A noted casino and resort recently incorporated a leak detection technology solution as part of its ongoing commitment to green initiatives, which also includes energy-efficient HVAC and lighting systems, as well as electric vehicle charging stations.
Before the system was installed, the resort used more than 6.5 million gallons a month. That amount was reduced by approximately 30 percent within a few months, returning the investment within a few months.
Another recent success story involves a global construction company that has deployed an AI-based solution at more than 40 of its projects.

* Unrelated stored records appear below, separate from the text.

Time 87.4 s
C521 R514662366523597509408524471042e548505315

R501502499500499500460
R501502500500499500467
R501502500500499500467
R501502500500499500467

Since the installation, the company has experienced six leak incidents, which would have likely caused significant water damage. In all cases, the system shut off the water supply and issued alerts. Incidents that could have led to thousands of dollars of damage and delays were addressed automatically, with no damage reported. The company now mandates the solution on all its construction projects as corporate policy.
While technology is a critical element in reducing waste and risk, leaders in our industry must start to take water damage and waste with due seriousness. A plan to mitigate water damage or loss should be put in place at the start of a project and buildings at risk should be retrofitted with protections.
Recognizing the risk and preparing for it will pay off for the environment, for the success of construction projects, and for the integrity of operational buildings.
Yaron Dycian is chief product and strategy officer for WINT, a company that produces artificial intelligence-powered leak detection and water conservation devices.